Contrary to that which is often implied – at least within the social sciences – the p-value doesn’t exist as an instruction to accept or reject the null hypothesis, but rather advises us on how seriously to take the data that we have analysed. Yes, the p-value tells us how likely our data is to occur under the null hypothesis, but it is not statistically strong enough to stand as a lone witness to the alternative hypothesis – It stands or falls conditionally on associated variables (e.g. effect size, sample size). Elimination of the p-value from BASP is a prime example of bivalent, simplistic thinking. Although I feel that I’m merely stating the obvious here, would it not be far better to insist that articles must feature sampling statistics, effect sizes and confident intervals alongside p-values; moreover why not insist on a lower alpha value, say < .01?

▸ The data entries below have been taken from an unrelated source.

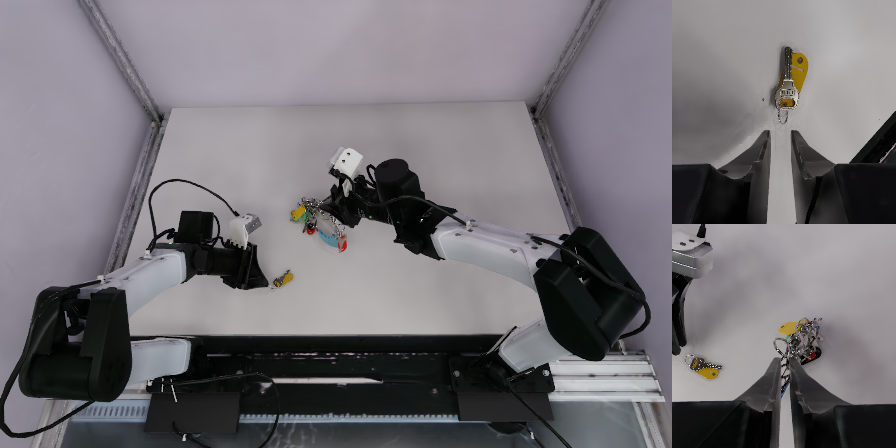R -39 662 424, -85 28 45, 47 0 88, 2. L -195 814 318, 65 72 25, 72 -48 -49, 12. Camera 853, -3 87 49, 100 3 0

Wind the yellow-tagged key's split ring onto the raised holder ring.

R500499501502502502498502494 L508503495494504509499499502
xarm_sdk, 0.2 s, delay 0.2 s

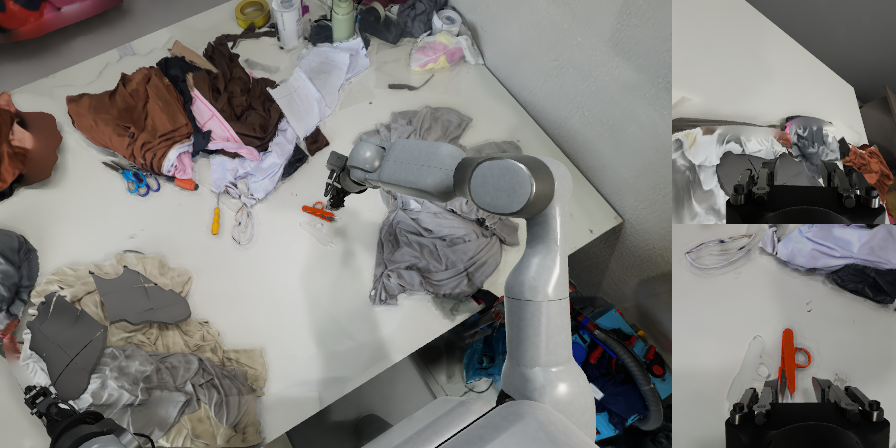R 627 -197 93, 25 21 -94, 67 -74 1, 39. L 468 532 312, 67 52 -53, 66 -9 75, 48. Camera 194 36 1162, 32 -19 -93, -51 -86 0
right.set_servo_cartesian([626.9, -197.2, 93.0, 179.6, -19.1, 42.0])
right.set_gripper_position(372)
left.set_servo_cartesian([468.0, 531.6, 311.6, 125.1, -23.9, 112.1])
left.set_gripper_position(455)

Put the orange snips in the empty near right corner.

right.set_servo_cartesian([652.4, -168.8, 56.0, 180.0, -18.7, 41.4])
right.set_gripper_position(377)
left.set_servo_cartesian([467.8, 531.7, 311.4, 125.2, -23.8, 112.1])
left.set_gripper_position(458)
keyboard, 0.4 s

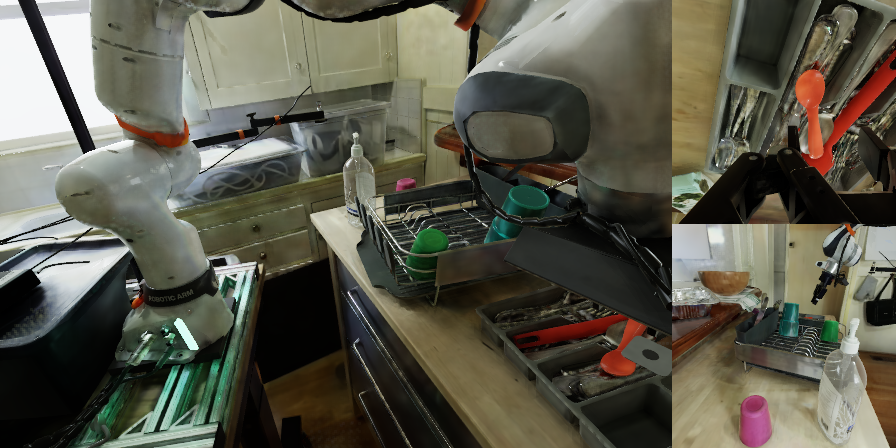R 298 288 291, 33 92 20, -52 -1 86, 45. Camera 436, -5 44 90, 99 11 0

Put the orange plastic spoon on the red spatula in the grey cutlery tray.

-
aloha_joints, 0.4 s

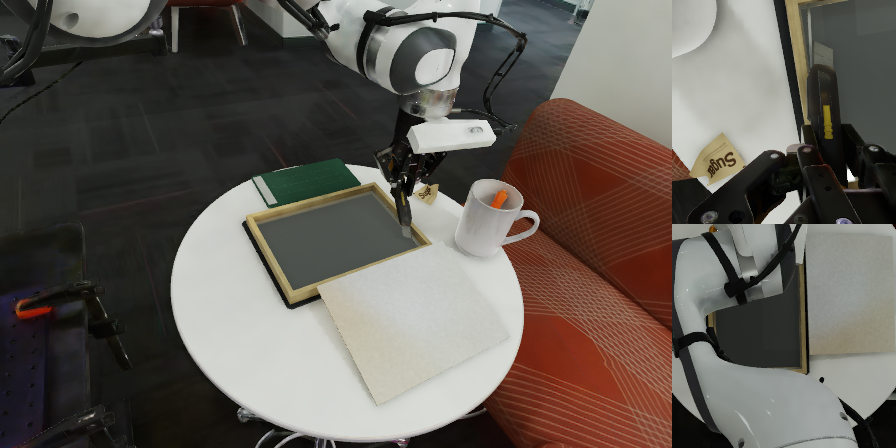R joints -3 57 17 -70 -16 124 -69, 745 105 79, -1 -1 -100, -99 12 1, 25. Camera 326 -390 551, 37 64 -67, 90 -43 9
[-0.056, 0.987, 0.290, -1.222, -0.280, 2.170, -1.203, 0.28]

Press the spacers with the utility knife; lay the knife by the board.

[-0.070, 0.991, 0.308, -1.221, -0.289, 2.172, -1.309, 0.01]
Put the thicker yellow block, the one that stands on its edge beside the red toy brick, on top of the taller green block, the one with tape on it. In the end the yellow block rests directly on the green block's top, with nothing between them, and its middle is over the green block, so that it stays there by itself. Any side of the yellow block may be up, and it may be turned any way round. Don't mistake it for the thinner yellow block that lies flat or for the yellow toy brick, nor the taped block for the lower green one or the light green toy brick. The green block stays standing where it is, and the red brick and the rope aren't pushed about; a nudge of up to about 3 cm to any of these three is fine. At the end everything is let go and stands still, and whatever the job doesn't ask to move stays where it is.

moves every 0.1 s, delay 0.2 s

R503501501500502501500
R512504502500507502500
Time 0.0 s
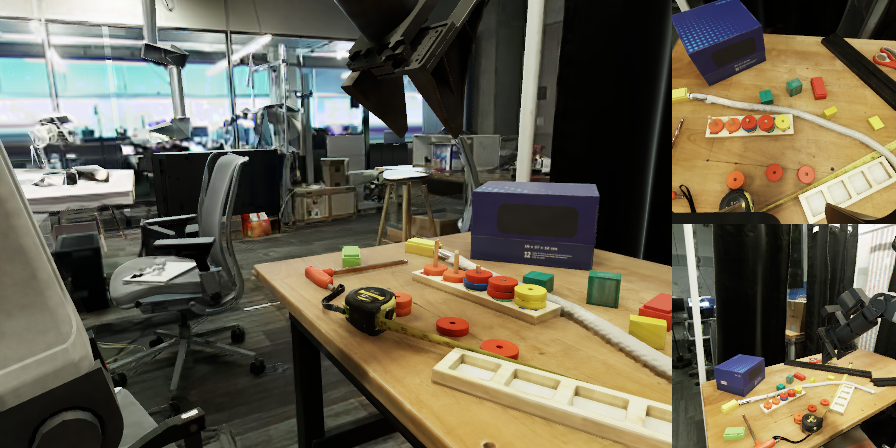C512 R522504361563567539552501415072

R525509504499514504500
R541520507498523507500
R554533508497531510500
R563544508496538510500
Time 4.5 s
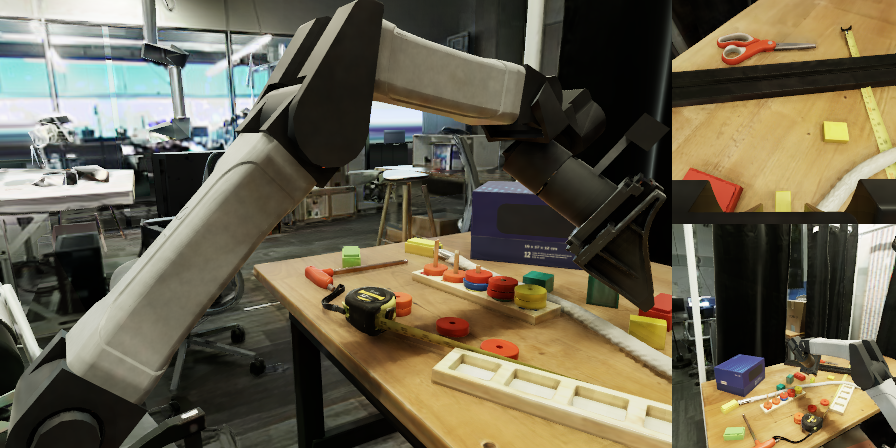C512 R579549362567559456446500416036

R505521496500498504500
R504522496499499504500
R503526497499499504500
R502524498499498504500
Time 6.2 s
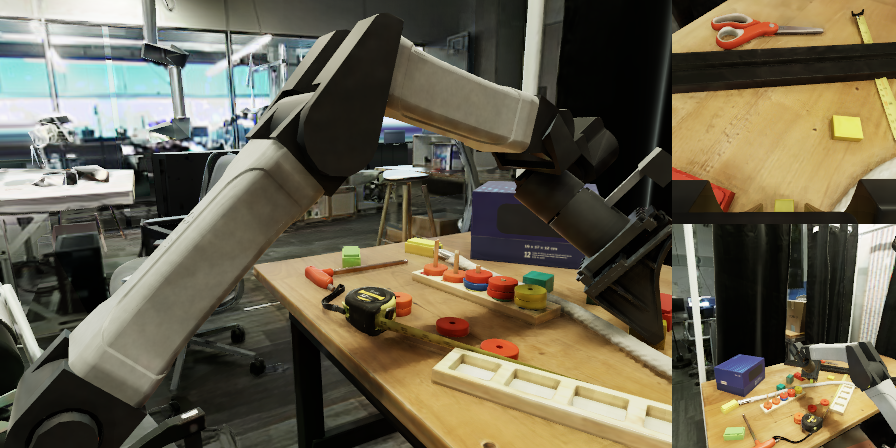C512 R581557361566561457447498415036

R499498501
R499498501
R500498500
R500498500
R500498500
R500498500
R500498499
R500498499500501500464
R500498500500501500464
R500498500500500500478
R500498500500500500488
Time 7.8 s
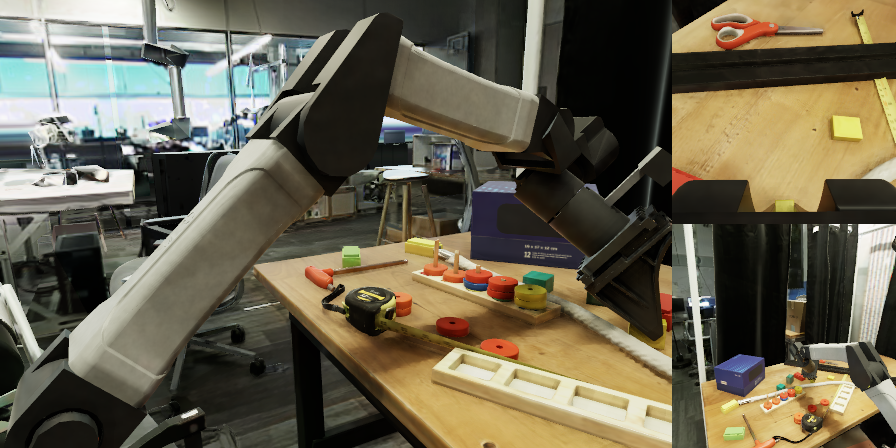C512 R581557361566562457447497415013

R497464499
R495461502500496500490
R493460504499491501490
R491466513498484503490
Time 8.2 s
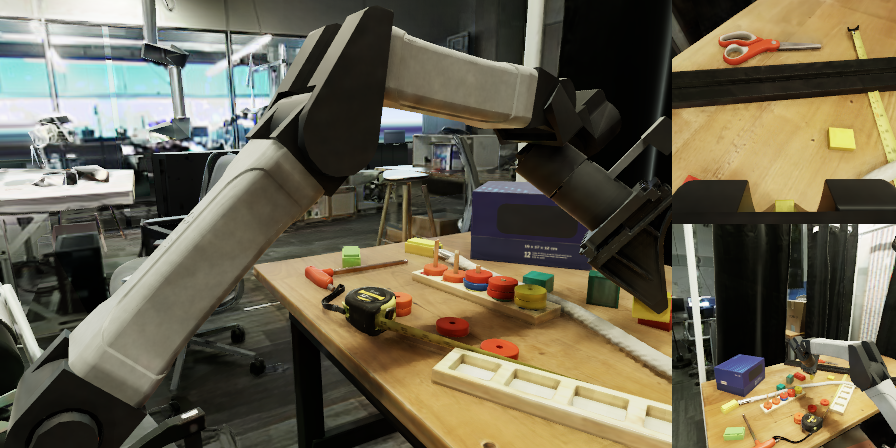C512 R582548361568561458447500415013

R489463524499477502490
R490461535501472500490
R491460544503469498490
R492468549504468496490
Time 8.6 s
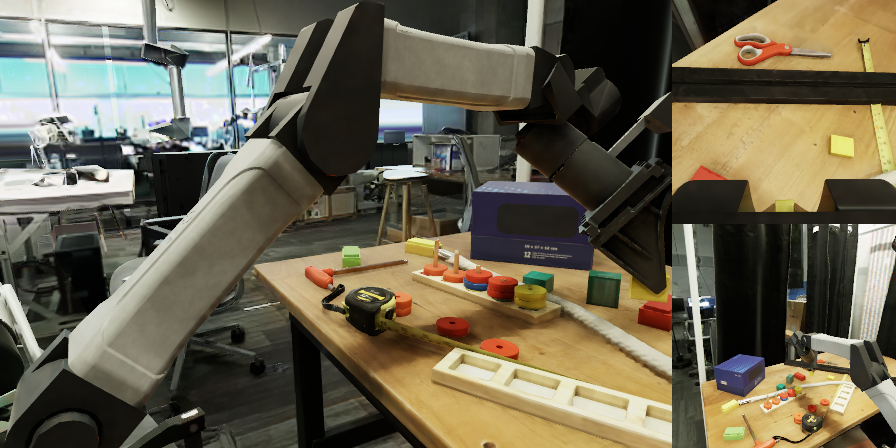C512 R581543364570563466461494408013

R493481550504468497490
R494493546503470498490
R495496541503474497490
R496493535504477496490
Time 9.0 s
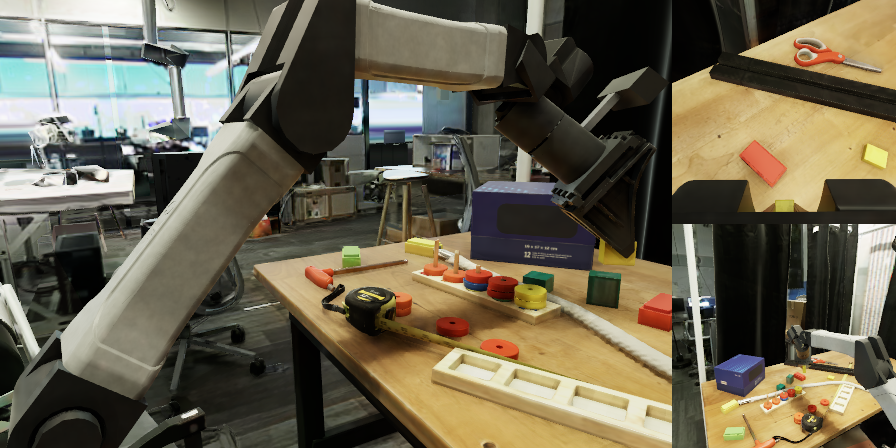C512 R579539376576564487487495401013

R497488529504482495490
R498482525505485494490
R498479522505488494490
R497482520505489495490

A ‘smear campaign’ against the p-value implies that use of the statistic has been noted as problematic and the knee-jerk reaction is ‘Let’s get as far away from this as possible’. This isn’t the logical, measured approach that we should expect from those we rely on to publish our studies and review our submissions, but more comparable to the spin-doctor response that is often so glaringly obvious within the political arena! Given that most brain-related research seems to suggest that the most efficient and powerful result is derived from a combination of several elements working together toward a common goal, it seems surprising that we have missed this analogic lesson when addressing our use of statistical analyses – why not argue for all ways, used together, correctly?
Lee Barber
University of Reading

Reference
Woolston, C. (2015). Psychology journal bans P values. Nature, 519(7541), 9.